La performance du Président chinois s’inscrit dans un contexte de profonde mutation des forces qui ont conduit à la globalisation. Le premier paradigme dont nous avons été les témoins (désindustrialisations, délocalisation…) depuis la fin de la guerre froide et l’effondrement de l’URSS est en train de disparaître au profit d’un accroissement des échanges dans le domaine des données numérisées. Le flot de ces données a été multiplié par 20 entre 2008 et 2016. La plupart de nos échanges se feront désormais par le truchement des nouvelles technologies. Elles permettront de transmettre instantanément, d’un point à l’autre du globe, une masse de données toujours plus lourde que l’on sera en mesure de reproduire par des impressions 3D et ce, sur une vaste échelle. En d’autres mots, le temps et l’usage de porte-conteneurs pour des biens fabriqués dans des pays émergents est d’ores et déjà révolu. Si Xi Jinping est en faveur d’une ouverture des frontières, il n’est pas pour autant le libéral que l’on croit. Les débouchés qu’offrent encore les pays émergents, en termes d’infrastructures mais aussi l’achat des très hautes technologies digitales auprès de l’Occident sont des priorités vitales pour une économie chinoise en pleine restructuration. Socialement, les conséquences de ces transformations donnent lieu non pas au renforcement du clivage - né de la première révolution industrielle - entre patronat et prolétariat mais bien à l’émergence d’un « précariat » universel dont l’« ubérisation » est l’une des expressions les plus visibles.

« Les techniques mobiles rendent les gens de plus en plus puissants, leur accès à l’information est illimité, ils peuvent critiquer et diffuser leurs récriminations bien plus vite que les gouvernements ne peuvent y répondre » constate l’agence de marketing et de communication WWP dans une étude présentée à Davos même.
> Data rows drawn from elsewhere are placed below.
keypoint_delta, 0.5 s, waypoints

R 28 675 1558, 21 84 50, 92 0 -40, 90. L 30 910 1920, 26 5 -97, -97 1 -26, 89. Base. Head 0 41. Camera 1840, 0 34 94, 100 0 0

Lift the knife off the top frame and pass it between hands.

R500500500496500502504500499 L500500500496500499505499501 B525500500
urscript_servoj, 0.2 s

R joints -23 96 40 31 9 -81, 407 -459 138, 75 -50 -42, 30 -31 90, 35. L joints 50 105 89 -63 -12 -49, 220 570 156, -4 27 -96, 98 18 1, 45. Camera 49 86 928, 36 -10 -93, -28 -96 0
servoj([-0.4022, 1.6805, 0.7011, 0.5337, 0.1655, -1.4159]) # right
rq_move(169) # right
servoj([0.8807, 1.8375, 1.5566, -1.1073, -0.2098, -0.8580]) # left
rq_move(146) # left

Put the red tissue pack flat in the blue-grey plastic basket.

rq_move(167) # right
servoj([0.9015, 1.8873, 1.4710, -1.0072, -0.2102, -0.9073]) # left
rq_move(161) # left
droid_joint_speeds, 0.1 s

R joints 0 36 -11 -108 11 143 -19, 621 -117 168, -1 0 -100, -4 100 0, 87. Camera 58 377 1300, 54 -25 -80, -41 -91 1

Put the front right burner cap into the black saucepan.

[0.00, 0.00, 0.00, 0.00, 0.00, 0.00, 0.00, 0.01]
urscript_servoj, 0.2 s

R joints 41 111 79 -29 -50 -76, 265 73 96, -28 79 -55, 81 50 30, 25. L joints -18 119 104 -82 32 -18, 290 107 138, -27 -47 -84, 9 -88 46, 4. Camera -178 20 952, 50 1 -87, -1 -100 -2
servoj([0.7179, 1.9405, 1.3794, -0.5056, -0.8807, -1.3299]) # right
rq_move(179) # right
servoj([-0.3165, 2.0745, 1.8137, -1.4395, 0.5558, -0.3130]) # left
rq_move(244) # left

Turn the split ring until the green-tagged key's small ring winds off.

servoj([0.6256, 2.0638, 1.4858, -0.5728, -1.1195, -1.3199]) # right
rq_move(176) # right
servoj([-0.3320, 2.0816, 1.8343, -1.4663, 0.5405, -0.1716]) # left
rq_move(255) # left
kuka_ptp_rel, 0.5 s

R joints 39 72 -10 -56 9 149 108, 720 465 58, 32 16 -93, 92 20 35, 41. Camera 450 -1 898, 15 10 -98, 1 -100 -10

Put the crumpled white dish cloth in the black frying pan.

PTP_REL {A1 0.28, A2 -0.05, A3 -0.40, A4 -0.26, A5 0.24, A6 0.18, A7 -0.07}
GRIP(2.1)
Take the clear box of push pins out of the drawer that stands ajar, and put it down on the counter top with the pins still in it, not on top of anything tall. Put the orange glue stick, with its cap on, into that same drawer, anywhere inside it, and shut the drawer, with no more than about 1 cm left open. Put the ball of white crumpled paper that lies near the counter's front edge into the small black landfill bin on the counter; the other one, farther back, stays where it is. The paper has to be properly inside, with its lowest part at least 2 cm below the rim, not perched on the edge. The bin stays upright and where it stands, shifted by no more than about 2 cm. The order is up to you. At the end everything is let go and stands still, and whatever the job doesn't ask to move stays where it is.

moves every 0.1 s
Xi Jinping est conscient que la révolution numérique peut aussi faire le lit du populisme et de la colère populaire. Le Brexit en est une illustration. L’élection de Donald Trump en est la confirmation. « La démocratie, sans le savoir, travaille contre elle-même »… Prononçant son discours, Xi Jinping avait-il en tête cette assertion fameuse d’Alexis de Tocqueville ? Nul ne saurait le dire. Toutefois, il semble évident que le Président chinois s’est dit prêt, pour qui voulait bien l’entendre, à croiser le fer avec les Américains, et à dénoncer un modèle de gouvernance qui non seulement lui paraît obsolète mais est devenu profondément dangereux. Assumer une telle posture en Europe même a également valeur de symbole. La dégradation des relations entre Washington et Pékin pourrait favoriser les intérêts européens si Bruxelles saisit à temps les opportunités que lui ouvriront les nouveaux marchés chinois créés par l’économie digitale.

A Davos, Xi Jinping donnait aussi le ton en vue de préparer une échéance d’une très grande importance pour la Chine, dans ses choix de politique économique notamment. Il s’agit du XIXème Congrès du Parti communiste. Il se réunira à l’automne de cette année à Pékin et se donnera pour mission d’établir les orientations principales du pays dans le contexte d’une économie globale à laquelle, comme le rappelait le Président chinois en guise d’avertissement, « qu’on l’aime ou non, celle-ci est devenue un vaste océan auquel aucun pays ne peut se soustraire ».